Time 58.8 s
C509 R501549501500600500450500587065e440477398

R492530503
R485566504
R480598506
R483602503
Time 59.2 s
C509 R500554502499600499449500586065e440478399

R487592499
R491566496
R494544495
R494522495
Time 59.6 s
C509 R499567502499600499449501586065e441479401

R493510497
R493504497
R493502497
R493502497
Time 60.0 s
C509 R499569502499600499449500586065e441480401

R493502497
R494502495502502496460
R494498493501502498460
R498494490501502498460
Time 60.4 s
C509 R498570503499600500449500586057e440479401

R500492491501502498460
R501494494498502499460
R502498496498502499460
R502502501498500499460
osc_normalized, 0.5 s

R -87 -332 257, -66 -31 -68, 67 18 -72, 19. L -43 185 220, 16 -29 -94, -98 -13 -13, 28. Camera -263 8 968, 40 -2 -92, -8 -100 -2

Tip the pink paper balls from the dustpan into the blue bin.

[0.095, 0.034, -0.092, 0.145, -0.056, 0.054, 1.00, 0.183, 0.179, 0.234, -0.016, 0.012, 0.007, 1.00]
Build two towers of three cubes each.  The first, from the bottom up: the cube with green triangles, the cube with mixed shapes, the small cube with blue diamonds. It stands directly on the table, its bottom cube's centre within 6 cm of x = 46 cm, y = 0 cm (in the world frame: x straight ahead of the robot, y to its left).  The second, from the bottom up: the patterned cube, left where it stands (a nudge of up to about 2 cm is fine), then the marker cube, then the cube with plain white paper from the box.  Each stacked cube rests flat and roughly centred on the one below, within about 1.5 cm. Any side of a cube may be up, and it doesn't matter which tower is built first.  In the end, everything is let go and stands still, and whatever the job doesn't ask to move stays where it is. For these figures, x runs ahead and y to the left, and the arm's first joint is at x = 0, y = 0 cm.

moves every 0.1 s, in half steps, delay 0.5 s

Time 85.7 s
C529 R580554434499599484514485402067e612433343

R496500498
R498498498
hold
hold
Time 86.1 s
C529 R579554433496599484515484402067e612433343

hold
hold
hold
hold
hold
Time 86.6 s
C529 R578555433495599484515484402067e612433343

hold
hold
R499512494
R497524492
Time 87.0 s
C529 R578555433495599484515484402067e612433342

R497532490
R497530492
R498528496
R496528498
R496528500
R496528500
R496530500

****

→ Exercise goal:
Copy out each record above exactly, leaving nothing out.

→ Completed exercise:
Time 58.8 s
C509 R501549501500600500450500587065e440477398

R492530503
R485566504
R480598506
R483602503
Time 59.2 s
C509 R500554502499600499449500586065e440478399

R487592499
R491566496
R494544495
R494522495
Time 59.6 s
C509 R499567502499600499449501586065e441479401

R493510497
R493504497
R493502497
R493502497
Time 60.0 s
C509 R499569502499600499449500586065e441480401

R493502497
R494502495502502496460
R494498493501502498460
R498494490501502498460
Time 60.4 s
C509 R498570503499600500449500586057e440479401

R500492491501502498460
R501494494498502499460
R502498496498502499460
R502502501498500499460
osc_normalized, 0.5 s

R -87 -332 257, -66 -31 -68, 67 18 -72, 19. L -43 185 220, 16 -29 -94, -98 -13 -13, 28. Camera -263 8 968, 40 -2 -92, -8 -100 -2

Tip the pink paper balls from the dustpan into the blue bin.

[0.095, 0.034, -0.092, 0.145, -0.056, 0.054, 1.00, 0.183, 0.179, 0.234, -0.016, 0.012, 0.007, 1.00]
Build two towers of three cubes each.  The first, from the bottom up: the cube with green triangles, the cube with mixed shapes, the small cube with blue diamonds. It stands directly on the table, its bottom cube's centre within 6 cm of x = 46 cm, y = 0 cm (in the world frame: x straight ahead of the robot, y to its left).  The second, from the bottom up: the patterned cube, left where it stands (a nudge of up to about 2 cm is fine), then the marker cube, then the cube with plain white paper from the box.  Each stacked cube rests flat and roughly centred on the one below, within about 1.5 cm. Any side of a cube may be up, and it doesn't matter which tower is built first.  In the end, everything is let go and stands still, and whatever the job doesn't ask to move stays where it is. For these figures, x runs ahead and y to the left, and the arm's first joint is at x = 0, y = 0 cm.

moves every 0.1 s, in half steps, delay 0.5 s

Time 85.7 s
C529 R580554434499599484514485402067e612433343

R496500498
R498498498
hold
hold
Time 86.1 s
C529 R579554433496599484515484402067e612433343

hold
hold
hold
hold
hold
Time 86.6 s
C529 R578555433495599484515484402067e612433343

hold
hold
R499512494
R497524492
Time 87.0 s
C529 R578555433495599484515484402067e612433342

R497532490
R497530492
R498528496
R496528498
R496528500
R496528500
R496530500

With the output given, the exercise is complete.